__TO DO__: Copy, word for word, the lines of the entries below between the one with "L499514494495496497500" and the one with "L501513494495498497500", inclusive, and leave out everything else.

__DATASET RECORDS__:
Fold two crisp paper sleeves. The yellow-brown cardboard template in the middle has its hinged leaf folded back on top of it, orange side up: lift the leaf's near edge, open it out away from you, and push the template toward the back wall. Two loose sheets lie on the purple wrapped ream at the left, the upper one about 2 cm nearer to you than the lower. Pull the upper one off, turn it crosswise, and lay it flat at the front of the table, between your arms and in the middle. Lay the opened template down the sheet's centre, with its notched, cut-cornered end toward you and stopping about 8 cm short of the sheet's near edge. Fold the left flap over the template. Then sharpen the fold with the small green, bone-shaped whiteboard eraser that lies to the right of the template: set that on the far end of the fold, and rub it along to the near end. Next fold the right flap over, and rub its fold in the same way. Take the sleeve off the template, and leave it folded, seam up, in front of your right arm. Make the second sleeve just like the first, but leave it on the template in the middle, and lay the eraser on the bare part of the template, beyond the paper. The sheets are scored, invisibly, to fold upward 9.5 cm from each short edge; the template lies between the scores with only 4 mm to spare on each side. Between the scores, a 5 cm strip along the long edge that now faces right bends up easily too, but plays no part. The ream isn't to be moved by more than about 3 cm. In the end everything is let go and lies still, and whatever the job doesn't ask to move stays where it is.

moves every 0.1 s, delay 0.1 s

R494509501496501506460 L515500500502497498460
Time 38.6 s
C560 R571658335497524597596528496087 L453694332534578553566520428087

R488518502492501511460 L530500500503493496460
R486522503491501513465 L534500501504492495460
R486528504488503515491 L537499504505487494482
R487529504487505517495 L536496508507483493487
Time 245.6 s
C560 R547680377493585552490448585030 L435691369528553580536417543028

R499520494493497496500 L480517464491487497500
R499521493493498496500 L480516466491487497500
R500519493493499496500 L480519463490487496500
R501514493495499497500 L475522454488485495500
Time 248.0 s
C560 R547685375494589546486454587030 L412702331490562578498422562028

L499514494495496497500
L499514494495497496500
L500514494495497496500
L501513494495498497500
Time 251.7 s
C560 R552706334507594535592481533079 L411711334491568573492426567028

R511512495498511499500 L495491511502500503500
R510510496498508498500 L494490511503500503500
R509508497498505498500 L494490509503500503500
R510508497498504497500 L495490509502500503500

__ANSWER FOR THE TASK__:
L499514494495496497500
L499514494495497496500
L500514494495497496500
L501513494495498497500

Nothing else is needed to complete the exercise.